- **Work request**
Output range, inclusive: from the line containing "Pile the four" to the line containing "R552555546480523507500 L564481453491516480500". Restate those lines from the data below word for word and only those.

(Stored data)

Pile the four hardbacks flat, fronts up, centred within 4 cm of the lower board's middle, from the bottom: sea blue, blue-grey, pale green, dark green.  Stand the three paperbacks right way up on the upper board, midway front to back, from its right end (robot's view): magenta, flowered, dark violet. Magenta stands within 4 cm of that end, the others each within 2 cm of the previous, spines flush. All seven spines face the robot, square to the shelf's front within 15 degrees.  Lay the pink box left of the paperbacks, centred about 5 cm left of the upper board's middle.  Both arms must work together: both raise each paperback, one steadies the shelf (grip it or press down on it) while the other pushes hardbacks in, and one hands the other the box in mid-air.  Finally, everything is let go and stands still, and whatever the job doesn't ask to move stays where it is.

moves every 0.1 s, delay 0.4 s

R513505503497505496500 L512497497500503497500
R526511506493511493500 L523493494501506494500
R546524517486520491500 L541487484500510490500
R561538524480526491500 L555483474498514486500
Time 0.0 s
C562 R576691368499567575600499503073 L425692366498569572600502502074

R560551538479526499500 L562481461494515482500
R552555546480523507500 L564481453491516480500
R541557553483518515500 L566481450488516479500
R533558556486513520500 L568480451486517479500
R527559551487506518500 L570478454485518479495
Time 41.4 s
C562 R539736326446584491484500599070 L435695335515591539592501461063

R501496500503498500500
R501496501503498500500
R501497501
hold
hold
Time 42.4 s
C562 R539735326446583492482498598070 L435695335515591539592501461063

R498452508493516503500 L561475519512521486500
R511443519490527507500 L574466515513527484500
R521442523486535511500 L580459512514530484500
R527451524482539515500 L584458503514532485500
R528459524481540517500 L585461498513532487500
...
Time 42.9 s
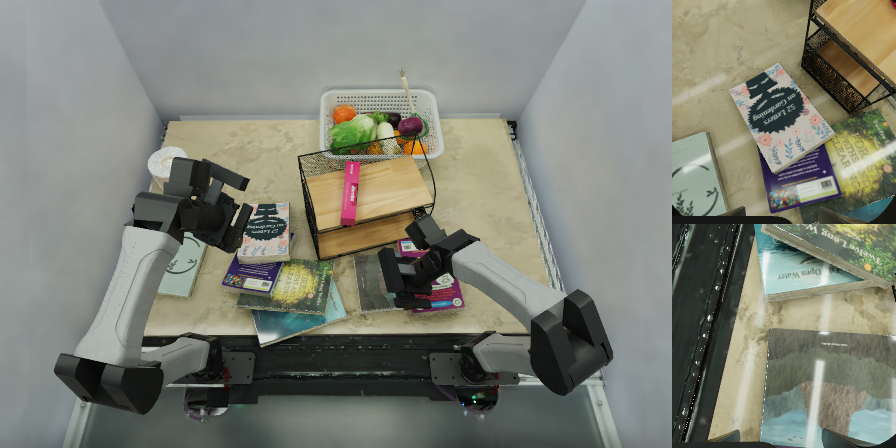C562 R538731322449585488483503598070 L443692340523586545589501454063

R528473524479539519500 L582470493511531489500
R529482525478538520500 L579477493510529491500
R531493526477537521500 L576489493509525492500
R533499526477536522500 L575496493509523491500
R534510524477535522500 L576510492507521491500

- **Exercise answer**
Pile the four hardbacks flat, fronts up, centred within 4 cm of the lower board's middle, from the bottom: sea blue, blue-grey, pale green, dark green.  Stand the three paperbacks right way up on the upper board, midway front to back, from its right end (robot's view): magenta, flowered, dark violet. Magenta stands within 4 cm of that end, the others each within 2 cm of the previous, spines flush. All seven spines face the robot, square to the shelf's front within 15 degrees.  Lay the pink box left of the paperbacks, centred about 5 cm left of the upper board's middle.  Both arms must work together: both raise each paperback, one steadies the shelf (grip it or press down on it) while the other pushes hardbacks in, and one hands the other the box in mid-air.  Finally, everything is let go and stands still, and whatever the job doesn't ask to move stays where it is.

moves every 0.1 s, delay 0.4 s

R513505503497505496500 L512497497500503497500
R526511506493511493500 L523493494501506494500
R546524517486520491500 L541487484500510490500
R561538524480526491500 L555483474498514486500
Time 0.0 s
C562 R576691368499567575600499503073 L425692366498569572600502502074

R560551538479526499500 L562481461494515482500
R552555546480523507500 L564481453491516480500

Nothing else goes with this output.